Obudziłam się wcześnie, ale Evana już nie było. Zostawił mi kartkę, że musiał jechać do Instytutu i nie chciał mnie budzić. Westchnęłam i ubrałam się szybko. Wyszłam po cichu z domu Dekkerów. Do domu postanowiłam wrócić piechotą, zahaczając o najbliższą kawiarnię. Gdy już kupiłam kawę, a okropny ból głowy odchodził w zapomnienie, zadzwonił mój telefon.
-Cześć, Florence. - powiedział jeden z bliższych współpracowników John'a. - Robert Dekker znów chciał odtajnić twoje akta.  Masz je bezpieczne?
-Tak. Wydaliście negatywną decyzję? - spytałam.
-Oczywiście. Będziemy informować na bieżąco. - powiedział i rozłączył się. Ruszyłam szybko w stronę domu, pisząc do Louise by wpadła jeśli może. Gdy wchodziłam do naszego domu, Lou siedziała już w salonie.
-Coś się stało? - spytała na powitanie.
-Robert Dekker. Już drugi raz próbuje wyciągnąć moją teczkę. A nikt po za mną i Johnem nie ma do niej dostępu. To podlega pod nękanie już. Po co mu ta cholerna teczka?
-Co w niej jest właściwie? - Louise spojrzała na mnie zaciekawiona. Westchnęłam, po czym teczka pojawiła się w moich dłoniach.
-Lepiej będzie jak sama przeczytasz. Nie miej mi za złe, tego czego się dowiesz. Starałam się wyprzeć te zdarzenie z mojego życia. - mruknęłam, podając jej teczkę. - Proszę, nie znienawidź mnie za to. Pamiętaj, że ja też nie wiem o każdym szczególne z tych trzech lat, które żyłyśmy osobno.
-Zaczynam się bać. - powiedziała Louise, zabierając mi teczkę. Poszłam do kuchni i zaparzyłam kawy, nerwowo stukając palcami o blat. Po chwili Louise weszła do kuchni i siadła na krześle. Milczała przez chwile.
-Więc dlatego nie chcesz by Robert zaglądał Ci do teczki? - spytała cicho.
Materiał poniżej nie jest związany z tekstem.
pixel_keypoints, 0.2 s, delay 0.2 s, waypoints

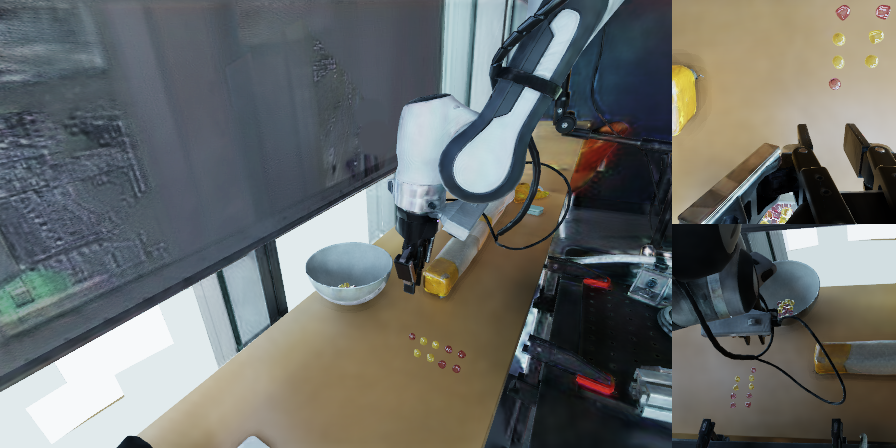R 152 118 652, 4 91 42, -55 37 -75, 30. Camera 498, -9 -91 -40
-Tak. - kiwnęłam głową. - Wiem, że jestem tchórzem. Ale skąd miałam wiedzieć, że to się tak potoczy? Zapewniłam Loli najlepszą opiekę, jaką mogła mieć.
-Nie najlepszą. - mruknęła Louise. - Posłuchaj, rozumiem Cię. Naprawdę. W twojej sytuacji zrobiłabym to samo. Ale będziesz musiała powiedzieć prawdę.
-Nie jestem gotowa. - powiedziałam. W tym momencie usłyszeliśmy otwieranie drzwi.
-Flo? -zawołał Evan. Złapałam teczkę która natychmiast znikła.
-Jesteśmy w kuchni. - odkrzyknęła Louise.
-Lou! - powiedział Evan i przytulił mocno  moją siostrę. -  Cieszę się, że jesteś.
-Wpadłam na kawę. - powiedziała z lekkim uśmiechem. Louise i Evan wdali się dyskusję o Radzie i Instytucie, tym czasem ja nalałam kawy do ich ulubionych kubków. Gdy już miałam siąść obok nich, zadzwonił telefon. Wyszłam na korytarz i odebrałam.
-Florence? - powiedział Gabriel oddychając ciężko. Usłyszałam jak biegnie.
-Gabriel?! Coś się stało? - spytałam zaniepokojona.
-Mam kłopoty. Mar i jakiś koleś próbują mnie zabić.
-Gdzie jesteś? - spytałam.
-W starej fabryce, tej obok... - usłyszałam sygnał przerywanego połączenia. Namierzyłam jego numer i wbiegłam do kuchni. - Gabriel ma kłopoty. Mar i ktoś jeszcze polują na niego. Louise musisz nas tam przenieść!
-Gdzie? - podałam jej telefon z adresem, Louise złapała nas za ręce i przeniosła pod wskazany adres. Margaret stała daleko i przyglądała się jak Gabriel otrzymuje kolejne ciosy. Gdzieś zamigotało ostrze noża. To co się działo później, było jak w zwolnionym tempie. Louise znalazła się za Margaret i skręciła jej kark. Ja znalazłam się przy jej towarzyszu powodując całkowite porażenie. Spojrzałam na wystający nóż z klatki Gabriela. Jego twarz zaczynała sinieć, był cały w krwi. Usunęłam szybko ostrze.
-Gabriel. - szepnęłam i zaczęłam go uleczać. W tym czasie podbiegli do nas Evan z Louise. Louise złapała Gabriela za rękę. Mówili coś do mnie, ale wciąż przyglądałam się ranie Gabriela, która nie znikała.
-Florence. - powiedział słabo. - Zaopiekuj się wszystkimi.
-Sam to zrobisz! - powiedziałam i przyłożyłam swoje dłonie do rany, starając się skupić całą swoją energię. - Pamiętasz co mi obiecałeś? Na starość mieliśmy olać wszystko i dołączyć do gangu motocyklowego. A ty dotrzymujesz obietnic.
-Przepraszam. - szepnął i zamknął oczy. Zaniosłam się płaczem. Poczułam jak Louise łapie mnie i wybucha płaczem. Evan obejmuje nas obie. Tkwimy tak, póki Evan nie odchodzi by wezwać Radę. Wpatruje się w ciało mojego najlepszego przyjaciela, z nadzieją, że się obudzi. Lecz nic takiego nie następuje.